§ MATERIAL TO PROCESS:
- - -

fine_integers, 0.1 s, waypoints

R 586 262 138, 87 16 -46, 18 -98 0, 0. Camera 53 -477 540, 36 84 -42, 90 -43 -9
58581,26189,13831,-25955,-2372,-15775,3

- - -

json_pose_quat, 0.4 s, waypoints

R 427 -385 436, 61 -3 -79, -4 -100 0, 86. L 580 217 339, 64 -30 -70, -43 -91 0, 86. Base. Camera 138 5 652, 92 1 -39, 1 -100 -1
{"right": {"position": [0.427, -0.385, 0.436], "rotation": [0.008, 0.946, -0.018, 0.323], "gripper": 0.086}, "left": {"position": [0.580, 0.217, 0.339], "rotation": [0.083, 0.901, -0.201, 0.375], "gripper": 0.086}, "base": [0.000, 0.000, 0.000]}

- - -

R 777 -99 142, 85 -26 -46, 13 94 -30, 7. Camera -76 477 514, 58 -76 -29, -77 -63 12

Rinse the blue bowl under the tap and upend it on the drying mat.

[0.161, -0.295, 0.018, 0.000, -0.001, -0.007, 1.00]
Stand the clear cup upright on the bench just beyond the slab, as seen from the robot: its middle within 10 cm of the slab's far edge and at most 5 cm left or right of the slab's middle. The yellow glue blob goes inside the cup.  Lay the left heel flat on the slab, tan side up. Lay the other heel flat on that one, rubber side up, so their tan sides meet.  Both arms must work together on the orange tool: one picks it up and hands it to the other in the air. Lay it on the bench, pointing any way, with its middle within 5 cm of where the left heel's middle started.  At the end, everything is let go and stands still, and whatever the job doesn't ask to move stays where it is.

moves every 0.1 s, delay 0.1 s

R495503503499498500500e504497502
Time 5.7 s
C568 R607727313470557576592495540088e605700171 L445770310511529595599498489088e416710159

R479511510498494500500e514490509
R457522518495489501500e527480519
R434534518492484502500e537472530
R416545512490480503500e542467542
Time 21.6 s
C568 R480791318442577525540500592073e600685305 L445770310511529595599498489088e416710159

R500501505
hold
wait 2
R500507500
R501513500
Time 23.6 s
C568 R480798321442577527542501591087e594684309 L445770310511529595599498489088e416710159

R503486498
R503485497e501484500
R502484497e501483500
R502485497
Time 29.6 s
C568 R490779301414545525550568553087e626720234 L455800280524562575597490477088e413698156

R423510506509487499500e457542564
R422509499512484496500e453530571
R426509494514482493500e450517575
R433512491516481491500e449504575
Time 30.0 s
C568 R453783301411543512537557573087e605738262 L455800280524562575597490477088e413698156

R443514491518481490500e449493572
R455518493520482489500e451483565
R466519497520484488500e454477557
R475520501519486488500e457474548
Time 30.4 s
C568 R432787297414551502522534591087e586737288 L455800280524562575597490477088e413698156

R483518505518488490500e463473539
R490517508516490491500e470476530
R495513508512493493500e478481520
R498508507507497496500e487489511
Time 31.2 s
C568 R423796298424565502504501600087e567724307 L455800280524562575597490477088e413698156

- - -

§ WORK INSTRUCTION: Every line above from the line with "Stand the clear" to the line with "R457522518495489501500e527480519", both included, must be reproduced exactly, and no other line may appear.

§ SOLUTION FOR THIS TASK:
Stand the clear cup upright on the bench just beyond the slab, as seen from the robot: its middle within 10 cm of the slab's far edge and at most 5 cm left or right of the slab's middle. The yellow glue blob goes inside the cup.  Lay the left heel flat on the slab, tan side up. Lay the other heel flat on that one, rubber side up, so their tan sides meet.  Both arms must work together on the orange tool: one picks it up and hands it to the other in the air. Lay it on the bench, pointing any way, with its middle within 5 cm of where the left heel's middle started.  At the end, everything is let go and stands still, and whatever the job doesn't ask to move stays where it is.

moves every 0.1 s, delay 0.1 s

R495503503499498500500e504497502
Time 5.7 s
C568 R607727313470557576592495540088e605700171 L445770310511529595599498489088e416710159

R479511510498494500500e514490509
R457522518495489501500e527480519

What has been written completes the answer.